Boom Box


Die HipHop-Kolumne von Davide Bortot

Drake, Dreampop, Drogen

Als Clams Casino produziert Michael Volpe die zurzeit beste Rapmusik der Welt.

Michael Volpe, 24, wohnt noch bei seinen Eltern in Nutley, New Jersey. Kürzlich hat er seine Ausbildung zum Physiotherapeuten abgeschlossen. Privat hört er gerne Musik von R. Kelly, trägt sportliche Strickpullis mit Reißverschluss, pflegt wie so viele andere junge Leute ein inniges Verhältnis zu seinem Laptop – und ist auch ansonsten die coolste Sau auf Erden. Unter dem Namen Clams Casino produziert er die zurzeit beste Rapmusik der Welt.

Wer nicht weiß, wovon hier die Rede ist, der besorgt sich am besten ein MP3 von „I’m God“ des exzentrischen Internetrappers Lil B. Den lernte Volpe auf seinen nächtlichen Akquisestreifzügen durch das mittlerweile mausetote Kontaktanbahnungsportal MySpace kennen: Im Gegensatz zu seinen Kollegen bewies Lil B Geschmack und verschob das ihm zugesandte Beatgut nicht umgehend zum anderen Spam in den Papierkorb, sondern schrieb interessiert zurück: „Was geht da bitte?“

Ja, was geht da? Verballerte Choräle. Sporadische Drumschläge. Obskure Samples, auf gut Glück runtergeladen von Filesharing-Seiten oder gerne auch unter Missachtung sämtlicher Grundregeln der Audiophilie direkt von Youtube gerippt. Dazu mollige Melodiebögen, ein paar Effekte und ganz allgemein ein ureigenes, faszinierendes Grundgefühl irgendwo zwischen Drake, Dreampop und den Drogen, die Volpe selbstverständlich nicht nimmt. Lil B jedenfalls likete, ganz arg und rappte was drauf ein.
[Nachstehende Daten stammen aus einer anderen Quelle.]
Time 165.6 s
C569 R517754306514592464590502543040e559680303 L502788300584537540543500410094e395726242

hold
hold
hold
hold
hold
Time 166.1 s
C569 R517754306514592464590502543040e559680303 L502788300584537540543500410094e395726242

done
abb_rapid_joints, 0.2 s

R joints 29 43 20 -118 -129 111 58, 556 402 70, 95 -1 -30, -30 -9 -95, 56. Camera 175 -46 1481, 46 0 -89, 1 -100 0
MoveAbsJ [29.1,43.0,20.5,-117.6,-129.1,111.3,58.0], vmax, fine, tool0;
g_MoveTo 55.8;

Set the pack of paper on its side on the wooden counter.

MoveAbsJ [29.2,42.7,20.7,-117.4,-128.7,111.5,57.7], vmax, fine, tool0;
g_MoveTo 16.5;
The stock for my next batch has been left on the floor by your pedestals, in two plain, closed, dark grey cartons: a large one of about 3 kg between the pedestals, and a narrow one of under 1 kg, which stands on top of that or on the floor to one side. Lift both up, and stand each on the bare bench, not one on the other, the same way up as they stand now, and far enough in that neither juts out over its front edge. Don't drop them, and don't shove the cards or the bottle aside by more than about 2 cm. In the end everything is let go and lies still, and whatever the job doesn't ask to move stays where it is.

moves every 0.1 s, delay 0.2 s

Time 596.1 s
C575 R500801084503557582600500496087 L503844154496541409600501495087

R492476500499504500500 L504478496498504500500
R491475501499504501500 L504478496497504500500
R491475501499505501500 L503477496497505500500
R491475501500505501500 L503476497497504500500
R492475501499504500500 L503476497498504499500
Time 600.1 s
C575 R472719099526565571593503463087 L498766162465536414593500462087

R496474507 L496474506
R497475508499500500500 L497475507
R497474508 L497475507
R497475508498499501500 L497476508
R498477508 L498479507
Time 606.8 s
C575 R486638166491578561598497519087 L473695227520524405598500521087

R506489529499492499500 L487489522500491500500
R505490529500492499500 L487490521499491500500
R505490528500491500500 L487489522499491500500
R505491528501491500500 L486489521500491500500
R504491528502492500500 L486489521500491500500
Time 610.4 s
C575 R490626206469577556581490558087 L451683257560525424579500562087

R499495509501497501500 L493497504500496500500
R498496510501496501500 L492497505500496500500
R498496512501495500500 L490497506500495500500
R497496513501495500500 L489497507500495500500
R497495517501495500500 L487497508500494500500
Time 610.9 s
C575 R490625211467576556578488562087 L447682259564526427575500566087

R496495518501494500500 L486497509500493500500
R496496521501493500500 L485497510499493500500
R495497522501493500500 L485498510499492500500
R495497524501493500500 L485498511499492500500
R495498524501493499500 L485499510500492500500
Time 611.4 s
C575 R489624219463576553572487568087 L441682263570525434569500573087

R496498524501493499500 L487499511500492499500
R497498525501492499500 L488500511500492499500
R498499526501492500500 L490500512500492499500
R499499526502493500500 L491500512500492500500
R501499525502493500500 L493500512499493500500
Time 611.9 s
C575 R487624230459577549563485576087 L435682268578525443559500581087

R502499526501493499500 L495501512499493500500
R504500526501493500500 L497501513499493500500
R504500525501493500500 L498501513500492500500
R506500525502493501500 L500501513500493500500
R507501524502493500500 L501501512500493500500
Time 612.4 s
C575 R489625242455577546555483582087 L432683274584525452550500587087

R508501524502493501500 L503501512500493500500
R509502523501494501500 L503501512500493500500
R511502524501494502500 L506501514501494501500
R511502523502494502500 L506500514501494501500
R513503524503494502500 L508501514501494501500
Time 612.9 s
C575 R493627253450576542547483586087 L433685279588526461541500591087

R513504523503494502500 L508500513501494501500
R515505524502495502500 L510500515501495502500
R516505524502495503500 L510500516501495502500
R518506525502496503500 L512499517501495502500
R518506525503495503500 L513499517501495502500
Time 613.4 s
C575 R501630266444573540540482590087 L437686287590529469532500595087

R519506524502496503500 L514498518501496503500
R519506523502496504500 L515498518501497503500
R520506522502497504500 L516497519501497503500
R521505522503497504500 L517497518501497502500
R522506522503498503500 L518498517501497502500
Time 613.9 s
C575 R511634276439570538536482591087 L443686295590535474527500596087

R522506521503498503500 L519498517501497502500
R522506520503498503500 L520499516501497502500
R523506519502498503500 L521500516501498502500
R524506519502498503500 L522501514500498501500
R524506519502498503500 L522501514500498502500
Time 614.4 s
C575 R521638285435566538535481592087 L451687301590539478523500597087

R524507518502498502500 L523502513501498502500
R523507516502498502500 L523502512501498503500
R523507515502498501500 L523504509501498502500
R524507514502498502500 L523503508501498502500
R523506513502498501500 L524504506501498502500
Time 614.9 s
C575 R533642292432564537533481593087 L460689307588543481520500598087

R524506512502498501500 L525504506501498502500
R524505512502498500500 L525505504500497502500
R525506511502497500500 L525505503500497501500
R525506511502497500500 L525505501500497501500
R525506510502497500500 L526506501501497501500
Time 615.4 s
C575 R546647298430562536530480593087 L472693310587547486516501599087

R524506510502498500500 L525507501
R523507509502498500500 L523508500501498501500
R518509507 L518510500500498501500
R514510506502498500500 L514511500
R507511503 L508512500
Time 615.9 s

Mittlerweile muss Clams Casino seine Musik nicht mehr wie Sauerbier feilbieten. Nach Lil B orderten weitere Größen der schönen neuen Rapwelt etwas Jersey-Schorre: A$AP Rocky, Soulja Boy, auch der neue deutsche Rapretter Casper soll einen echten Clams geshoppt haben. Und für 2012 stehen noch ganz andere Namen in der Kundenkartei.

Damit ist Clams Casino vorerst am Ziel seiner Träume. Denn auch wenn neben Lil B zuerst die Europäer und andere Klugscheißer ihn und sein letztjähriges Instrumental-Mixtape sowie seine EP für das Warp-Label entdeckten, so verortet Clams selbst sein Schaffen ganz woanders. Er ist mit 50 Cent und Dipset. Für solche Leute will er produzieren, dann gerne auch mit Singles und Videos und dafür ohne das Stigma des Hipsterhypes. Bis dahin bitte den „Motivation“-Beat als Dauerschleife. Und wenn das alles doch nicht hinhauen sollte, steht daheim in Nutley, New Jersey, ja zum Glück noch eine Massagebank.